I'm the same way and one of the prime advantages of being married was not having to do this again. I think as long as you're not like suicidal after someone turns you down, it's fine. Just be self-aware (Which you are), know that you're maybe a few pegs above where you should be and keep your expectations in line. Also, enjoy mopey records and a little self-pity from time to time, but don't be afraid to get back on the horse.
posted by GilloD at 9:56 AM on November 8, 2011


This example seems to suggest that something else is going on in this case: "We went on a few dates, and after date #3, we made out and cuddled for a few hours. When the night ended, he kissed me goodbye and texted me on his way home to say he was looking forward to seeing me again. Two days later, he tells me he's not attracted to me and he wants to call it off."
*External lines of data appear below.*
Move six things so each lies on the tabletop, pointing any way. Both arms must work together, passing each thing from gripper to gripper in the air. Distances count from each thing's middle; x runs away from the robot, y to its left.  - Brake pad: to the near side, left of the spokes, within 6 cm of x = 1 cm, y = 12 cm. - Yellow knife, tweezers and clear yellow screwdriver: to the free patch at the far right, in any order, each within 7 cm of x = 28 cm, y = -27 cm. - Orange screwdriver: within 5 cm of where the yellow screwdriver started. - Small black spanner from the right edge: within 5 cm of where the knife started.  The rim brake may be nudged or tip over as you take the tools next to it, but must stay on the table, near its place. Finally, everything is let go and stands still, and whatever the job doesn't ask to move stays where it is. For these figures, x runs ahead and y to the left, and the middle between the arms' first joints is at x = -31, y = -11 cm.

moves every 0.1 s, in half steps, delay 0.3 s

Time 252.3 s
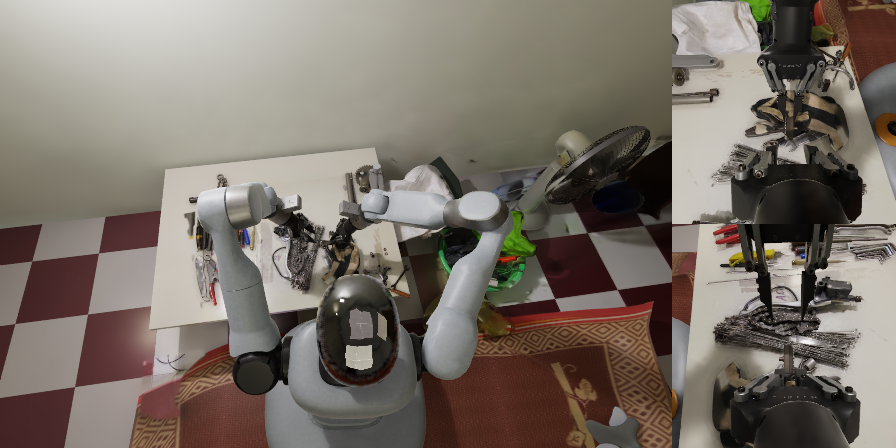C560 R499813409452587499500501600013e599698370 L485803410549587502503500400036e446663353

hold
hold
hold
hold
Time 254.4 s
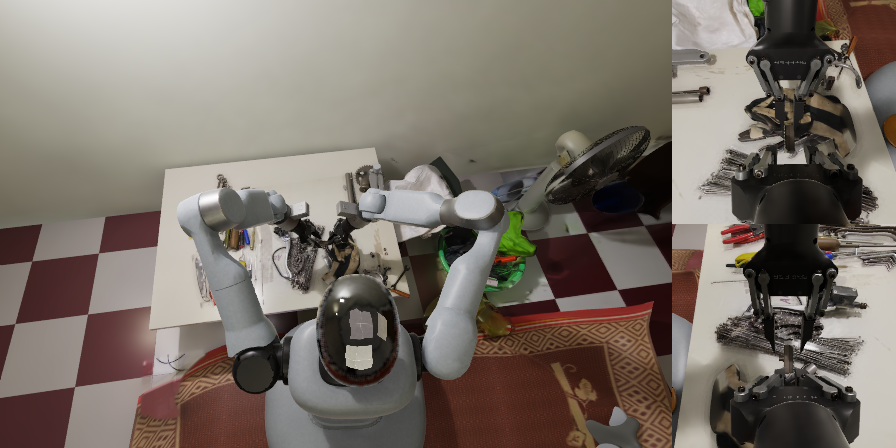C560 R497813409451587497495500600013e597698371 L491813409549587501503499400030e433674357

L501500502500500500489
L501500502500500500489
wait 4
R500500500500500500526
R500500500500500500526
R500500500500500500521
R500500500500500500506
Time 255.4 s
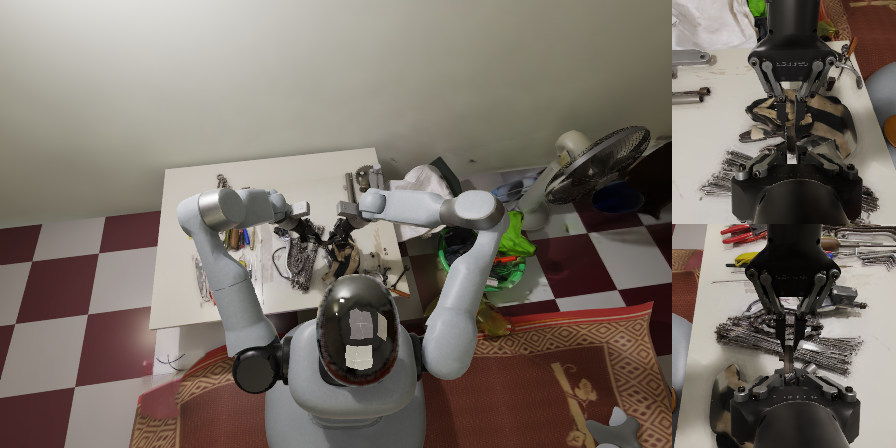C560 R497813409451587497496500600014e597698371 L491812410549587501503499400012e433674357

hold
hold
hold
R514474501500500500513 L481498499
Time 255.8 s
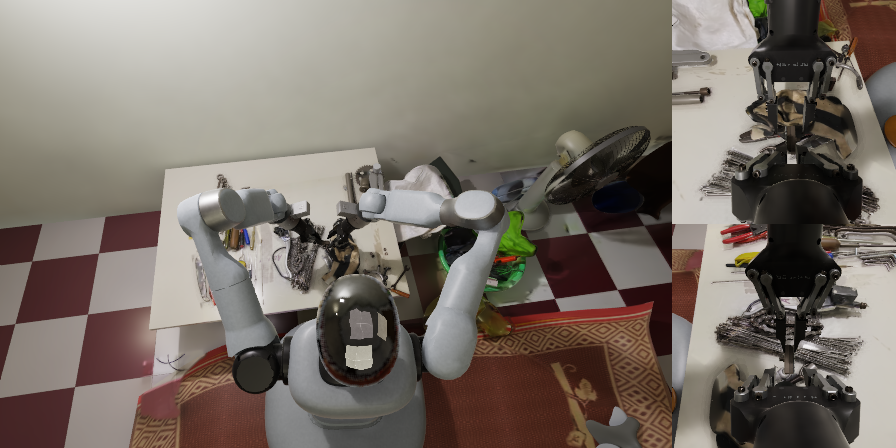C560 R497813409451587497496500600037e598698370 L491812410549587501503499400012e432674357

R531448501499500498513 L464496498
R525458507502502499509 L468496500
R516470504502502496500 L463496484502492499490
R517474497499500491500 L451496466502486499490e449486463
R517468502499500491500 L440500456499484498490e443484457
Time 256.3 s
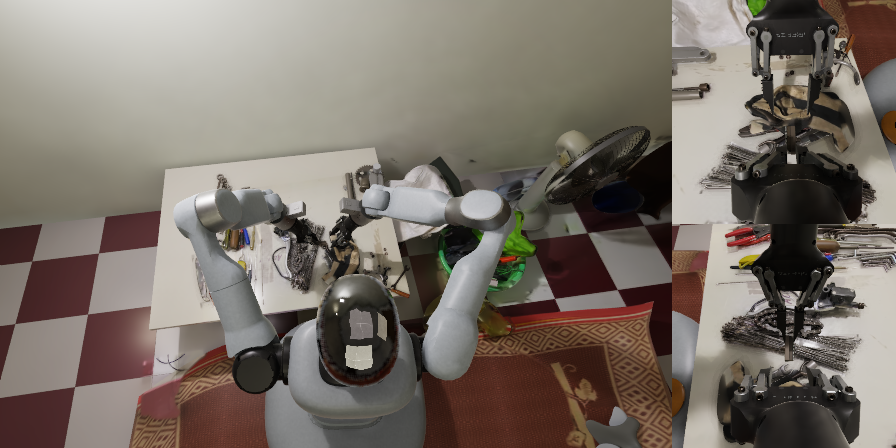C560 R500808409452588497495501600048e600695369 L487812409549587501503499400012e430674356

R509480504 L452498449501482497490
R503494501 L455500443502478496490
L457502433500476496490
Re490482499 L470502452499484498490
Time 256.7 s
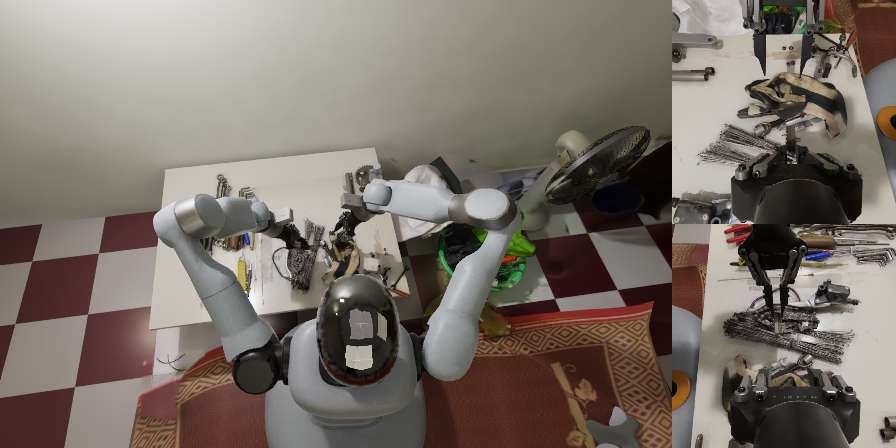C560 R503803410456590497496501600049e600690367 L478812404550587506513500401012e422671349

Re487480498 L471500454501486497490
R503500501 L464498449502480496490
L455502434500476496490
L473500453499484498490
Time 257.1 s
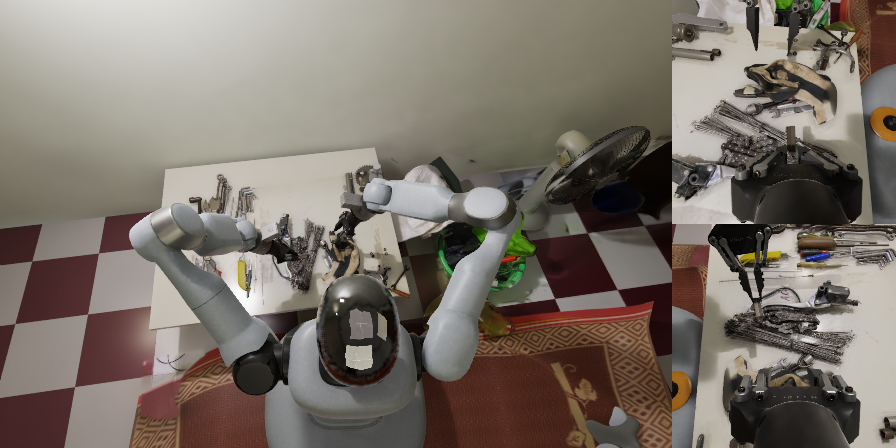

I can't help thinking that they guy probably wasn't really into you. He was just hoping to get laid, and when that didn't happen, he bailed. And, frankly, that's good for you because it probably means he wasn't what you're looking for anyway! ...not that it doesn't make you feel bad.

The problem with emotions is that they are both good and bad. But it doesn't sound like you did anything wrong at all. And, really, by a third date with some making out and cuddling, I'd be getting my hopes up too.

I think it's fine to be a little excited after three great dates. Hell, I'd feel bad if I had three great dates with someone and she wasn't a little excited about it too.

The real problem is when people get super excited after ONE date. Or, worse, before there even has been a date. But it doesn't sound like you're doing that.

The bottom line is this: sometimes, dating sucks. It can be the worst thing ever. Oh, but there are those times when dating can be the best, Best, BEST! Thing! Ever! You have to accept the goods with the bads and do your best to keep it all in check.

And that's my advice to you: keep it in check. It's ok to be a little excited when things seem to be going well early on. But remind yourself to keep it in check. And, whatever you do, don't become jaded. The worst thing you can do is make future guys pay for the mistakes of previous guys.

Best of luck to you.
posted by 2oh1 at 12:46 PM on November 8, 2011


I am just like you, though a bit older. I try to keep in mind two things:

1. Making out is fun, the good shmoopy feelings are good, and being able to even experience those feelings are good, so the time spent wasn't a total waste -- sort of similar to the Buddhist approach above. Live In the Now, not the imagined future.

2. If this guy decides he isn't into you, better now than later; also, it's not You, it's Him (there's nothing wrong with you, there's probably nothing wrong with him; try not to take it personally).

I also feel free to share the story with my friends for commiserating/validation purposes. ("He texted you that sweet message and then broke it off? What a jerk!") It helps me not turn it all inward and into "what did I do wrong?" And then move on to the next fellow.